I am a liar by profession. My credentials say I am Vane Sterling, a brilliant, desperate PhD candidate transferring to the elite Eternity Biomedical Institute. My encrypted field files say something else: Infiltrate Private Lab 404. Extract the Sovereign Gene. Do not touch the lead scientist. The Sovereign Gene is the ultimate biological monopoly—a multi-trillion-dollar synthetic sequence that turns human life into an aggressive monthly subscription model. To steal it, I just had to pass a standard research rotation under Dr. Liam. But Liam isn't just a scientist. He is six-foot-four of pure academic arrogance, lethal intellect, and clinical obsession. He doesn't compromise. He reads human physiological errors like an electron microscope. And worse? He is the estranged son of Elias—the ruthless founder of the institute and the architect behind the extortion scheme. Liam is currently running a dark, cold war against his own father for control of the gene. THE OFFICIAL INKITT BOOK BLURB HIGHLIGHT: "Your world just got very small, Vane. You operate inside my clean zone. You breathe my air. You analyze my data. I’m not holding you hostage, detective. I’m preserving my only functional variable."

Status
Ongoing
Chapters
6
Rating
n/a
Age Rating
18+

THE ACADEMIC ANOMALY

The air inside the main rotunda of the Eternity Biomedical Institute didn’t just smell like antiseptic.

It tasted like a deliberate corporate lie.

It was that hyper-sterile, high-rent vapor that expensive labs used to mask the scent of burning money and sketchy ethics.
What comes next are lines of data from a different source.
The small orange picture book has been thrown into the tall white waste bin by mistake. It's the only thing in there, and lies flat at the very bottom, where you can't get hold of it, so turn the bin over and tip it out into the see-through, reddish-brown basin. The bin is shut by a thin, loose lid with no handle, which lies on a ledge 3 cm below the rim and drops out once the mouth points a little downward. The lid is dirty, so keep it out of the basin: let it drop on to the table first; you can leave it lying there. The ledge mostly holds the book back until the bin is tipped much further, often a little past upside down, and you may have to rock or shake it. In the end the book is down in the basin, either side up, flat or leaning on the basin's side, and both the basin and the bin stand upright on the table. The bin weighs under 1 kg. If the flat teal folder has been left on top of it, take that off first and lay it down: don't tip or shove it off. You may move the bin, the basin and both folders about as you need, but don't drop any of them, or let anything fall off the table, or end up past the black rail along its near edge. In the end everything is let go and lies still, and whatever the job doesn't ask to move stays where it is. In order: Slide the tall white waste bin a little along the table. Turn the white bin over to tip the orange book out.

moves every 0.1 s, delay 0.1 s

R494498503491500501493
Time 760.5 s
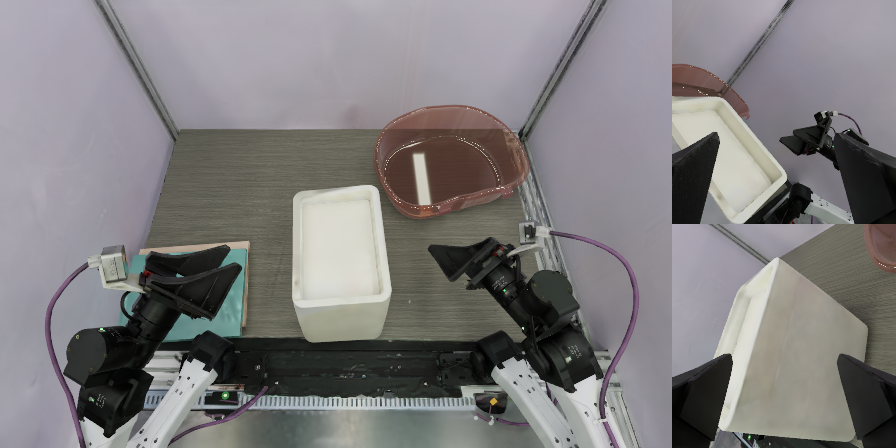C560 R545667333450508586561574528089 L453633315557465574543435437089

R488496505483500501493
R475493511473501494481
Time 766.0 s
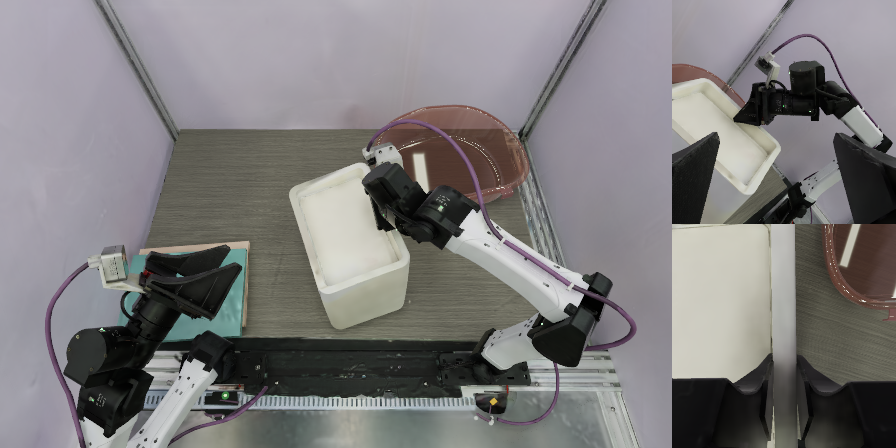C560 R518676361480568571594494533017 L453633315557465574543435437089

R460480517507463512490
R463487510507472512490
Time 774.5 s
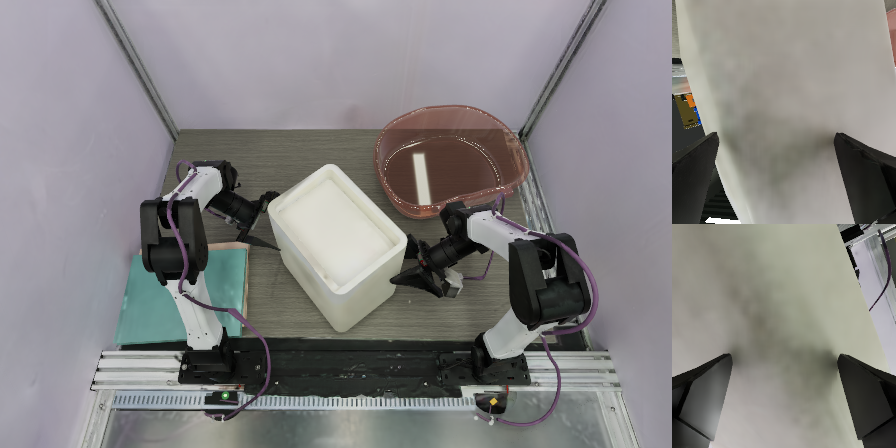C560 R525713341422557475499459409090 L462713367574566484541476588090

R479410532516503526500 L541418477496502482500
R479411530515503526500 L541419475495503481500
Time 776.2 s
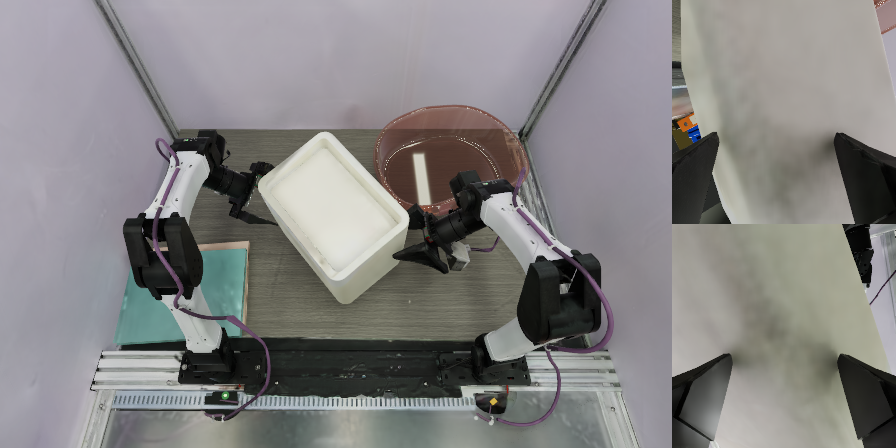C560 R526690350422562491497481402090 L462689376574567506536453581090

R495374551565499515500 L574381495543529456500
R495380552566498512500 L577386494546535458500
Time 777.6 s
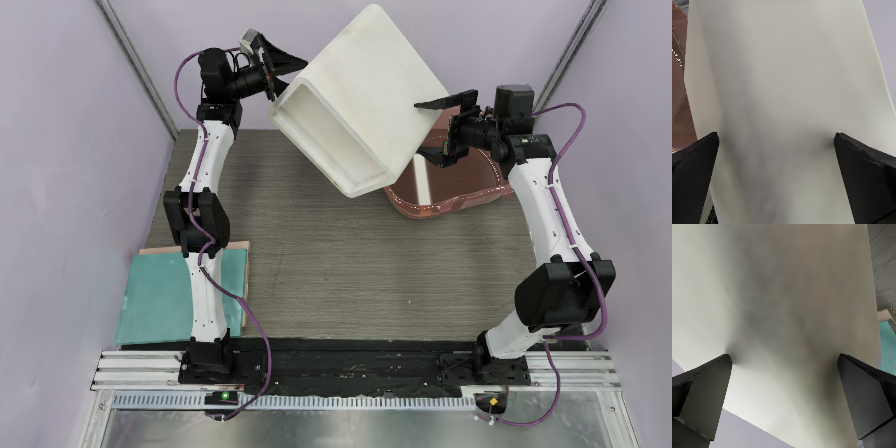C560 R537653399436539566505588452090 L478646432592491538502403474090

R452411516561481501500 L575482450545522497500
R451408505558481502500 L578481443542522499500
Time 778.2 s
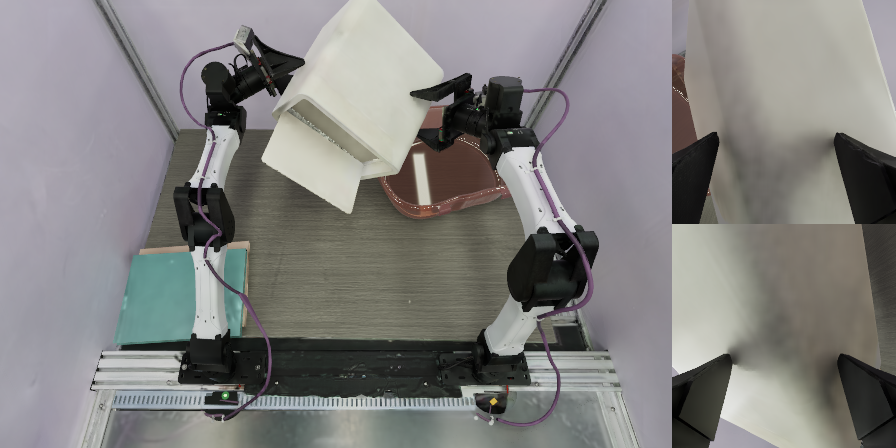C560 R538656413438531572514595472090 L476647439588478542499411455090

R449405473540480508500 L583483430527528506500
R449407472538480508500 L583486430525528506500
Vane adjusted the strap of her leather messenger bag.

Her thumb brushed the hidden release catch on the bottom seam.

Beneath the decoy iPad and the stack of forged postgraduate transcripts lay a custom-milled micro-taser.

No bigger than a sharpie.

But packing enough voltage to short-circuit a silverback gorilla.

Her credentials said she was Vane Sterling, a bright-eyed, slightly desperate PhD candidate transferring from Johns Hopkins to finish her dissertation on telomere degradation.

Her handler’s encrypted brief said something else entirely:

Infiltrate private sector four.

Extract the Sovereign Gene.

The Sovereign Gene wasn’t just a research project.

It was the holy grail of genetics—a synthetic, self-repairing cellular sequence that could theoretically pause human biological aging entirely. In the wrong hands, it was an immortal bioweapon.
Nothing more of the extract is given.